In the years before the pandemic, I covered many times the issues plaguing auto loans after lenders got aggressive trying to maximize their profits by issuing high-interest-rate loans with loosey-goosey underwriting to subprime customers. Just before the pandemic, auto loan delinquencies hit 5.1% of total auto loan balances, the highest since the peak of the Great Recession.

But then came the tsunami of free money, and by Q4, the 90-days-plus auto loan delinquency rate dropped to 4.0% of total auto loans, the lowest since Q4 2017:

And the rate of newly delinquent auto loans dropped to a record low of 5.0%:

Credit card delinquencies fall.

The 90-day-plus credit card delinquency was running around 8% of total balances, amid loosey-goosey underwriting and an aggressive push into subprime credit cards where banks would charge interest rates of 25% or 30%.

Then came the free money, and some people used it to catch up on their credit card debt, and the seriously delinquent balances peaked in Q1 2021 and then started falling. In Q4, they dropped to 8.3%, the lowest since Q3 2019:

And newly delinquent credit card loans fell to a record low of 4.1% of total credit card balances:

Third-Party Collections plunge.

Flush with free money, consumers caught up with their auto loans and their credit cards. The percentage of consumers whose loans had been sent to third-party collections plunged throughout the pandemic, continuing with a trend that started in 2015. In Q4 2021, a record low of 6.3% of all consumers had third-party collections:

Ah, the collapse of the bankruptcies.

With free money, forbearance, and eviction bans, consumers were let off the hook in a historic manner, as the above charts have shown. As a result, the number of consumers bankruptcies in Q4 dropped to the lowest on record of 93,800.

Note the effect of the Bankruptcy Abuse Prevention and Consumer Protection Act of 2005, that caused a swarm of consumers to front-run it to file for bankruptcy before the deadline of October 17, 2005. After the new law took effect, bankruptcy filings plunged. The Financial Crisis fueled another bout of bankruptcy filings. But since then, filings have dropped, and the drop accelerated during the pandemic:

The banks came out ahead.

This sharp decline in delinquencies, defaults, and foreclosures across the consumer credit spectrum is a huge benefit for the lenders – the entities that the Fed primarily represents and regulates – because their consumer-credit charge offs plunged. Risky loans that the lenders were issuing at high rates? Suddenly no problem, thanks to this free money, they generated huge incomes and few credit losses.
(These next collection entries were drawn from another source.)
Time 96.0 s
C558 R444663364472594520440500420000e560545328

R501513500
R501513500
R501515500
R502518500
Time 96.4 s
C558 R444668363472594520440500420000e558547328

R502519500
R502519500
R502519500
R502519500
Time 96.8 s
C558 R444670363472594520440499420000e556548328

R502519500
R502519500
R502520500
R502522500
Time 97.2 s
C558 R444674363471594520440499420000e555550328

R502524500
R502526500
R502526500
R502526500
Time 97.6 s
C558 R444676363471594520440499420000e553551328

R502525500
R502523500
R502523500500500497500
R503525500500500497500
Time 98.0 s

Fed tightening not getting derailed by consumers.

Some folks have been saying for months that the Fed can never taper QE, that it can never raise rates, and that it can never shed its assets (QT), that in fact the Fed is “trapped,” and one of the reasons they enlist is the state of the consumer, that consumer credit couldn’t handle any kind of tightening.

Alas, as Powell has been pointing out as part of his reasoning why the Fed can tighten monetary policies just fine: Consumers are in historically great shape in terms of delinquencies, foreclosures, collections, and bankruptcies.

The $11 trillion in stimulus, spread around in 22 months, with much of it still trying to find a place to go, has had a huge effect. And it would take a lot of monetary tightening and financial disruption and much higher interest rates and some job losses to return these consumer credit measures to even the historical mean.